Categories
SSIS

Optimising Multiple Lookup Transformations with Caching in SSIS

Lookup transformations provide us a way to access related values from another source, such as retrieving surrogate keys in data warehousing. When we need multiple lookups to the same reference data we can improve performance through the use of a Cache.

If we consider data warehousing, a prime example of this would be an order table which has values for Order Date, Dispatch Date, Delivery Date, etc. All of these would require a lookup to a calendar dimension.

This is a perfect use case for a cache.

What’s a cache connection?

A cache is simply temporary storage which holds some data and can be reused. Caches in SSIS are accessed by a specific type of connection – a Cache Connection.

This connection defines the structure of a data set which can be populated and used as the target of a lookup. It can exist at the package level, or project level to aid reusability.

Typically each lookup would have its own cache which is built as its used. This can be inefficient if using the same data repeatedly. It would require multiple round trips to retrieve the data and multiple batches of memory to hold it.

When we use a Cache Connection we choose when to populate it, and reuse it as often as needed. This includes at a project level if using a parent and child packages.

Using a cache

First up we need to create the Cache Connection. This will be under Connection Managers, either at the package or project level. In this example we’ll use a SQL database as the source rather than a file cache.

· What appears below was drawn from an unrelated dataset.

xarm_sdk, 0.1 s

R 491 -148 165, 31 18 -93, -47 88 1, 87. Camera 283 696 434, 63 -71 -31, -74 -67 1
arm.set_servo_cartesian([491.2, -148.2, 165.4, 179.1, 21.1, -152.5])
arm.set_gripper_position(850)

When creating the connection we need to define the columns. In this instance to look up a surrogate key we’ll have a slice of the calendar – the date value, and its key:

Column configuration for a cache connection

But this is simple metadata for a cache. We need to populate it.

This requires a new data flow to be added. Naturally, it’ll need to be earlier in the package than when you want to use the cache. Inside that flow we need to send our data to a Cache Transform object:

Data flow showing a cache being populated by a cache transform object

When we open the Cache Transform, we can choose the cache to populate, and then map the columns. This is a simple mapping operation between the source data and cache schema which we defined:

The mapping between source data and the cache schema within the cache transformation editor

With that, the cache will be populated. Now let’s use it.

In the lookup transformation we change the Connection Type from the typical ‘OLEDB Connection Manager’ to use a ‘Cache Connection Manager’…

Lookup transformation config showing where the cache connection manager option is selected

…and then in the Connection options we simply select the relevant cache:

Lookup transformation config showing where the cache is selected under the Connection tab

The column mapping and output aliases are identical to a typical lookup so you can continue as usual.

Whether using a Cache Connection at the package or project level, all of the above still applies. When using at the project level, the population of the cache and its usage can be in different packages if you’re running them in a parent / child package or metadata driven approaches.

One gotcha

⚠️ A word of warning which can pop up when caching data. It’s static.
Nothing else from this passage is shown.